The number of arrangements of n distinct objects in a row is given by n!
The number of arrangements of n distinct objects in a circle is given by (n−1)!

If we assume that, there is no constraint about ''no two men should occupy adjacent seats and no husband and wife should occupy adjacent seats''.
R=n!/n=(n-1)!
R=(8-1)! , but there are more stuff in it. So, we basically ask for an expert reply))

At a dinner party, 4 married couples are to be seated around a circular table. Two seating arrangements are considered different only when the positions of the people are different relative to each other. What is the total number of different possible seating arrangements for the group, if no two men should occupy adjacent seats and no husband and wife should occupy adjacent seats ?


no 2 men and couple should sit together.

Suppose placing the men in the circle - then 3! and placing women = 3!
thus 3!*3! = 6*6 = 36.

Couple thus 3!*2 = 6*2 = 12
thus 36 - 12 = 24

ans = 24

The correct answer is 12.
Let us assume we distribute the 4 men on 4 corners. There are 3! ways of doing so.
Now we can adjust women between spaces in such a way that do not sit beside their husbands. There are two ways of doing so: W4,M1,W3,M4,W2,M3,W1,M2,W4 and M1,W2,M4,W1,M3,W4,M2,W3,M1
Hence for each arrangement of men, there are two arrangements that women can follow. Hence: 3!*2=12.

Answer: A (12)

3! ways to arrange men first. Then each position between them can be occupied by two women i.e. there are two possible women choices to sit between them. Once the woman is chosen for any seat, the rest seats will automatically be fixed.

Hence 3!*2=12

Call 4 men A,B,C,D
Name 4 women 1,2,3,4
A & 1 are couple; similarly, B2, C3, D4 are couple.

There are 3! =6 ways to arrange 4 men into 4 seats in circular table.
For each arrangement let arrange the seats for women
Take one set as example
A_B_C_D_
how many ways to fill 4 women in the blank between men such that no two men should occupy adjacent seats and no husband and wife should occupy adjacent seats. I count it manually (quite easy: between A&B only can 3 or 4; between B&C only 1 or 4; between C&D only 1 or 2; between D &A is the final one)
there are only 2 possible arrangements:
A3B4C1D2
A4B1C2D3

Thus the total arrangements = 6 * 2 = 12
A

Let married couples be M1 W1, M2 W2, M3 W3 and M4 W4 respectively.



First fix position of Men such that no two men are adjacent. Number of ways for this arrangement = (4-1)! = 6.

Now for W1 only two possible positions exist such that she does not sit adjacent to her husband M1. Similarly for W2, W3 and W4 only two possible distinct arrangement is possible as shown above.

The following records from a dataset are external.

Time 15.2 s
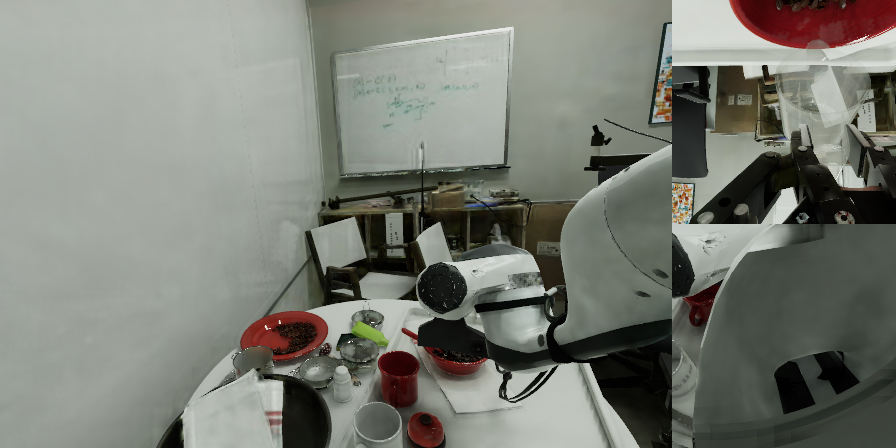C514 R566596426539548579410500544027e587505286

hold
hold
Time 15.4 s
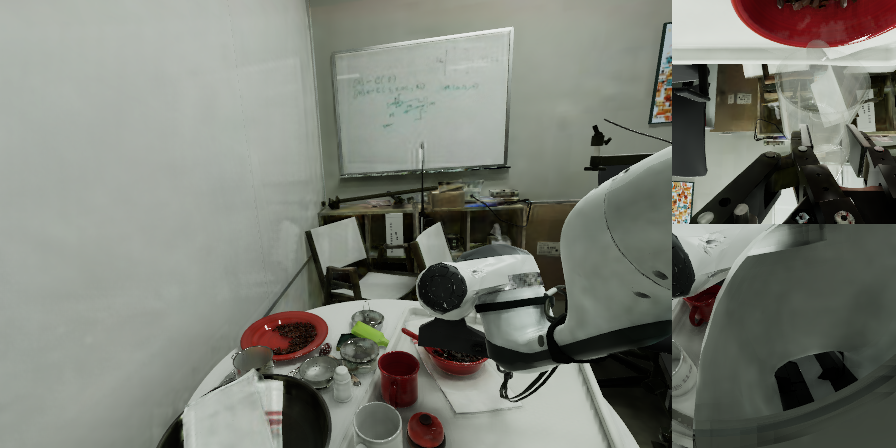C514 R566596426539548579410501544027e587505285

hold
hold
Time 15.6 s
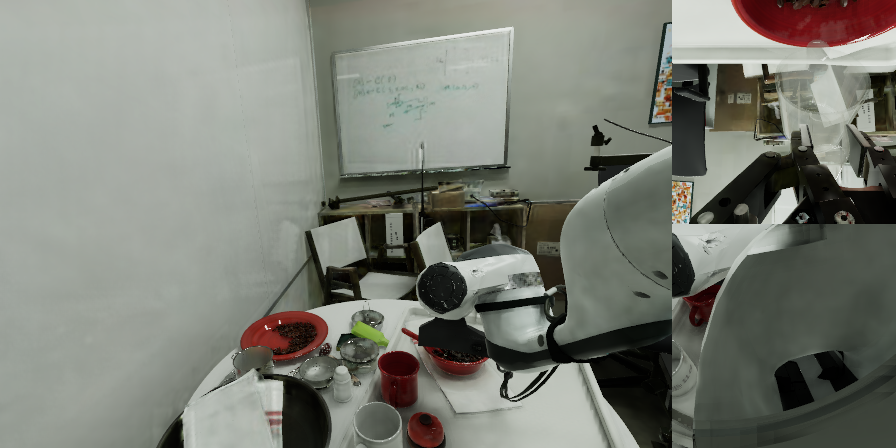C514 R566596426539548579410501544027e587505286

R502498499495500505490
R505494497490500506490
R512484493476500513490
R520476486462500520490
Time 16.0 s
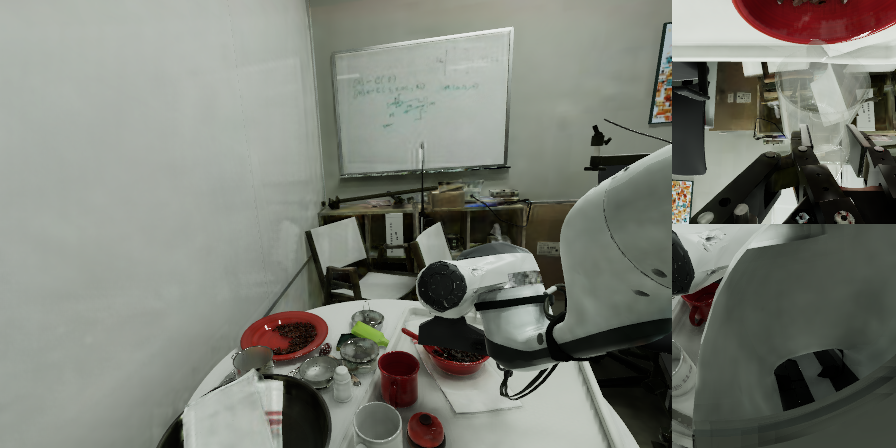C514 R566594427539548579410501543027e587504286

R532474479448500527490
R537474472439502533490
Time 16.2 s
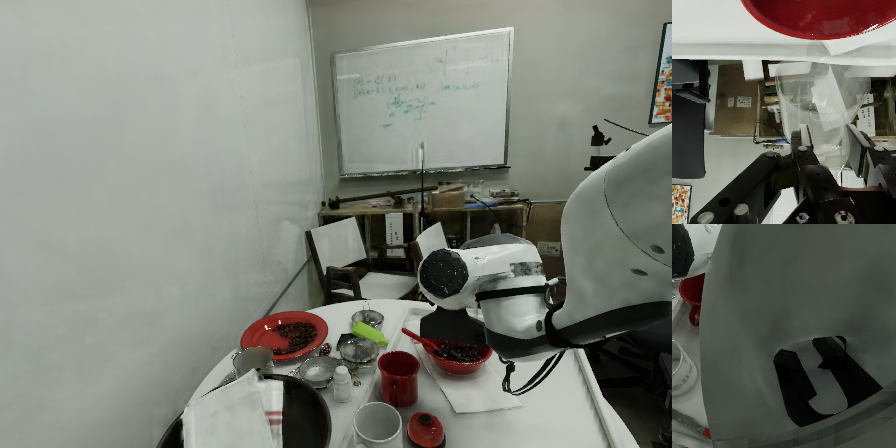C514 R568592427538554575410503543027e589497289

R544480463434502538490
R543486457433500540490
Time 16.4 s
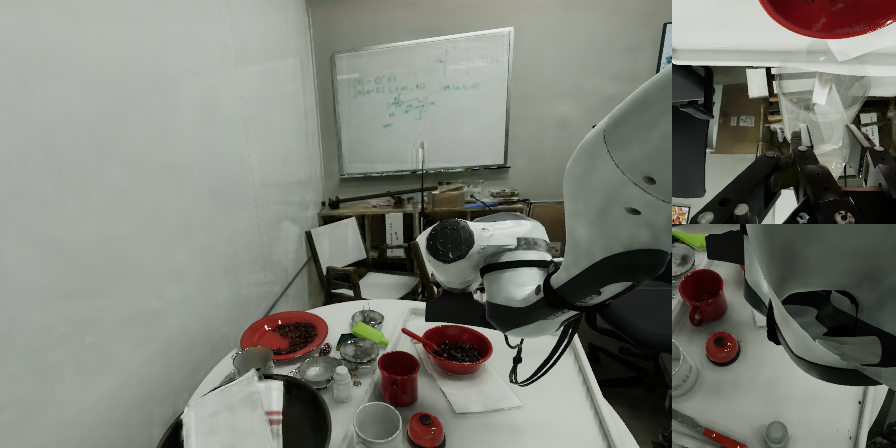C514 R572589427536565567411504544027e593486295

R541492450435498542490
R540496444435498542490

So total number of arrangements = 6 * 2 = 12.

IMO A.

Let husbands be A,B,C & D, and their wives be 1,2,3,4 respectively.

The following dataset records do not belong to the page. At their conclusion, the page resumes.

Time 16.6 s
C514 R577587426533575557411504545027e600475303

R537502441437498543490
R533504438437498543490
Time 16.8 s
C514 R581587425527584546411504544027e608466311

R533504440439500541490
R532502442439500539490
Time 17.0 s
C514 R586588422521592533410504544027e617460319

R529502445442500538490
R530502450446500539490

Now let us place husbands in alternative positions, for fulfilling second requirement,

A_B_C_D_

Being circular problem the blank after D is actually between A&D

Now according to first condition following options can fill the blanks in order,

3,4

4,1

1,2

2,3

But now there is one more twist, that not all the possible combinations from this set can work for example if we choose 3 for first blank, then 1 for second and, 2 for third then we cannot fill the last position.

So, if we choose 3 for first position, then we have to choose 4 for second, 1 for third and 2 for forth.

Same holds for choosing 4 for first position.

Now we can position husbands in 3! position in a circular table.

So total number of ways are 2*3! = 12

Four men can be arranged in 3! ways.

Say we have an arrangement such as this.

------------ M1 -------------

---- M2 ---------------M3------

........- (1).....................(2).....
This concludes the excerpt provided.